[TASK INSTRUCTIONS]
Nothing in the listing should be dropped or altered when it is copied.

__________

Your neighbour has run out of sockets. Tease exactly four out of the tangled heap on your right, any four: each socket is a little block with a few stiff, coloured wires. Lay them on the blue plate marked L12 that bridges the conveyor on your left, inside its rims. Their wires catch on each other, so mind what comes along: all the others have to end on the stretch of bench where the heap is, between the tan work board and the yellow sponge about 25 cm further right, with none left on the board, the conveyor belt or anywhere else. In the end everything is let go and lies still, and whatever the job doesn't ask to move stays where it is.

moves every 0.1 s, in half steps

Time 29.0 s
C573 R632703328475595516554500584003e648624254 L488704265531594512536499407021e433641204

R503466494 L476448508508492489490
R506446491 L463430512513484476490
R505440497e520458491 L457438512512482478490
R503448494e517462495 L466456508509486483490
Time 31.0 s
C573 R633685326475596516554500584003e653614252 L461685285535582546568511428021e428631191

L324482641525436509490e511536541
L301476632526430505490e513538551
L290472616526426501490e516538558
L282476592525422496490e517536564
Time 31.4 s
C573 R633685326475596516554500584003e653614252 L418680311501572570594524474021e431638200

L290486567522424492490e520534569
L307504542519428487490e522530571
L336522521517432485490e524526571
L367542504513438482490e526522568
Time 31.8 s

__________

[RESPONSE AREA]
Your neighbour has run out of sockets. Tease exactly four out of the tangled heap on your right, any four: each socket is a little block with a few stiff, coloured wires. Lay them on the blue plate marked L12 that bridges the conveyor on your left, inside its rims. Their wires catch on each other, so mind what comes along: all the others have to end on the stretch of bench where the heap is, between the tan work board and the yellow sponge about 25 cm further right, with none left on the board, the conveyor belt or anywhere else. In the end everything is let go and lies still, and whatever the job doesn't ask to move stays where it is.

moves every 0.1 s, in half steps

Time 29.0 s
C573 R632703328475595516554500584003e648624254 L488704265531594512536499407021e433641204

R503466494 L476448508508492489490
R506446491 L463430512513484476490
R505440497e520458491 L457438512512482478490
R503448494e517462495 L466456508509486483490
Time 31.0 s
C573 R633685326475596516554500584003e653614252 L461685285535582546568511428021e428631191

L324482641525436509490e511536541
L301476632526430505490e513538551
L290472616526426501490e516538558
L282476592525422496490e517536564
Time 31.4 s
C573 R633685326475596516554500584003e653614252 L418680311501572570594524474021e431638200

L290486567522424492490e520534569
L307504542519428487490e522530571
L336522521517432485490e524526571
L367542504513438482490e526522568
Time 31.8 s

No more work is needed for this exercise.